Research

Mitigating the curse of small ensembles in weather forecasting

Technical name: Probit-space Ensemble Size Expansion (PESE; pronounced "peace")
Link to publication
Link to Python code with simple example
Link to slides from a recent talk on PESE-GC

To improve weather forecasts, ensemble data assimilation (EnsDA) requires estimates of forecast statistics (e.g., forecast mean and variance). These estimates are obtained by running multiple computer weather forecast models (a.k.a., an ensemble of computer forecasts). However, because computer weather models require lots of computer power to run (>10 Macbook Pros per model), we are usually forced to estimate forecast statistics using less than 100 models (i.e., less than 100 samples). As such, our estimates of forecast statistics contains errors, thus limiting the accuracy of EnsDA.

I am working to weaken this limitation through leveraging human knowledge of forecast statistics with a pre-existing ensemble of computer forecasts to generate additional forecasts (aka, "virtual forecasts" or "virtual members"). This approach is statistical, requires much less computer resources than running additional computer models, and is highly flexible (i.e., not limited to multivariate Gaussian distributions). Preliminary tests with a toy weather model (Lorenz 96 "wave-on-a-ring") indicate that this approach amplifies the corrective power of EnsDA.

Improving satellite data assimilation through efficiently handling clear-sky and cloudy-sky forecasts separately

Technical name: Bi-Gaussian Ensemble Kalman Filter (recent paper here)

Current ensemble satellite data assimilation methods assume that a mixture of clear-sky and cloudy-sky ensemble forecasts can be treated as a single group. However, these two types of forecasts have different behaviors. For instance, clear-sky forecasts will never forecast heavy downpours, but cloudy-sky forecasts can. These differences suggest that handling cloud-free and cloudy ensemble forecasts in separate groups will improve data assimilation outcomes.

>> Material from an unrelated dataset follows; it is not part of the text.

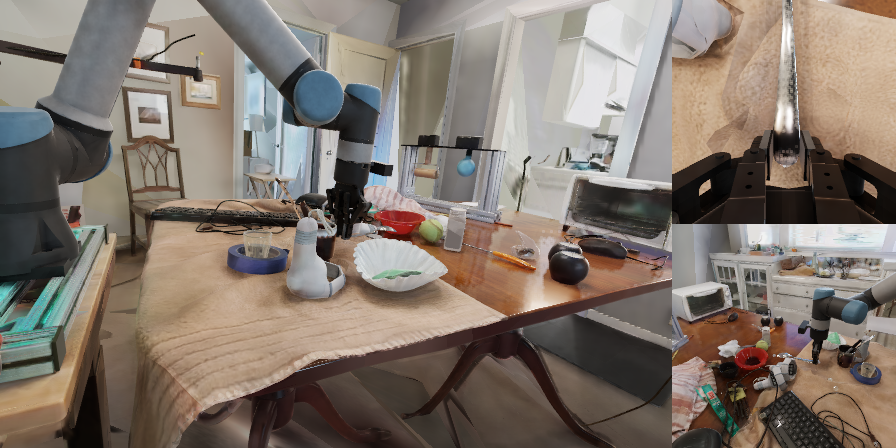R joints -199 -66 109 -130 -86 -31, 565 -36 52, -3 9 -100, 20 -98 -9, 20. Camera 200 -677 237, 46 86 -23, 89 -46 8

Previously proposed methods to handle groups of forecasts require either an unrealistic amount of computing resources, or are difficult and labor intensive to implement and upkeep. I have recently developed a method that avoids the unrealistic computational cost and is much easier to implement and upkeep.

I have recently published on virtual reality tests using a realistic computer weather model (WRF). These tests indicate that my method outperforms a state-of-the-art data assimilation method in converting synthetic satellite infrared images into forecast corrections (see figure).

Tests with real-world satellite infrared images are ongoing.

Turning hi-res satellite observations into tropical thunderstorm datasets

Tropical Mesoscale Convective System Reanalysis (TMeCSR; "tea-mixer")
Link to TMeCSR v1 data

In tropical weather systems, small-scale features often affect large-scale weather. Weather data captures a snapshots of the weather, much like a digital camera. However, if the resolution of the "digital camera" is not high enough, the small-scale features cannot be seen! In other words, if we want to study the connection between the small- and large-scale weather, we need a high resolution "digital camera".

Current datasets usually don't have the resolution needed to examine the connection between typical convection and large-scale weather. I have recently created a publicly available 4D high-resolution tropical thunderstorm dataset (TMeCSR; 9-km grid spacing). This is done by combining high-resolution satellite infrared imagery with in-situ observations and high-resolution weather models. Furthermore, the TMeCSR is better at capturing tropical thunderstorm systems than the global gold standard (see figure).

Right now, I am collaborating with Xingchao Chen and Chin-Hsuan Peng from the Pennsylvania State University to create a higher resolution version of this dataset.